• Skip to primary navigation
  • Skip to main content
  • Skip to primary sidebar

Rstats 101

Learn R Programming Tips & Tricks for Statistics and Data Science

  • Home
  • About
    • Privacy Policy
  • Show Search
Hide Search

dplyr’s anti_join() to find rows based on presence or absence in a dataframe

rstats101 · July 5, 2024 ·

In this tutorial, we will learn how to use dplyr’s anti_join() function to filter rows from one dataframe based on the presence or absence of matches in another dataframe. dplyr’s anti_join() function is extremely useful for cases when we want to find what row is present or missing in a dataframe when compared to another dataframe.

library(tidyverse)

dplyr’s anti_join() function takes two dataframes df1 and df2 as arguments and return all rows from df1 without a match in df2. Let us create two toy dataframes to illustrate how to use dplyr’s anti_join().
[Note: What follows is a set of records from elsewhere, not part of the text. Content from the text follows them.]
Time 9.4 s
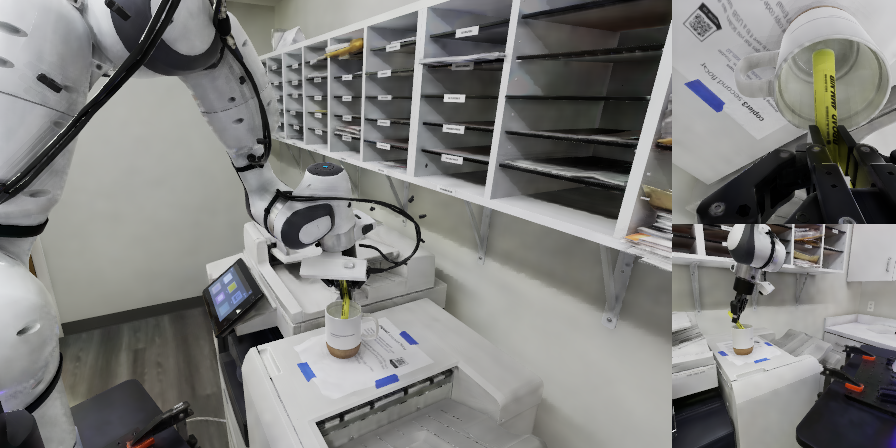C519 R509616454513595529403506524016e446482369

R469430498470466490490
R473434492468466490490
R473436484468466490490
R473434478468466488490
Here is our first dataframe df1, with three rows.

set.seed(123)
id = sample(1:5,3, replace = FALSE)
df1 <- tibble(id ,
              packages = c("dplyr", "tidyr","tibble"))
df1

# A tibble: 3 × 2
     id packages
  <int> <chr>   
1     3 dplyr   
2     2 tidyr   
3     5 tibble  

The second dataframe also has three rows.

set.seed(123)
id = sample(1:6,3, replace = FALSE)
df2 <- tibble(id,
              packages= c("dplyr","ggplot2","tidyr"))
df2

# A tibble: 3 × 2
     id packages
  <int> <chr>   
1     3 dplyr   
2     6 ggplot2 
3     2 tidyr   

Note that not all rows are the same in the two dataframes. The third row in df1 is not present in df2. Similarly second row in df2 is not present in df1.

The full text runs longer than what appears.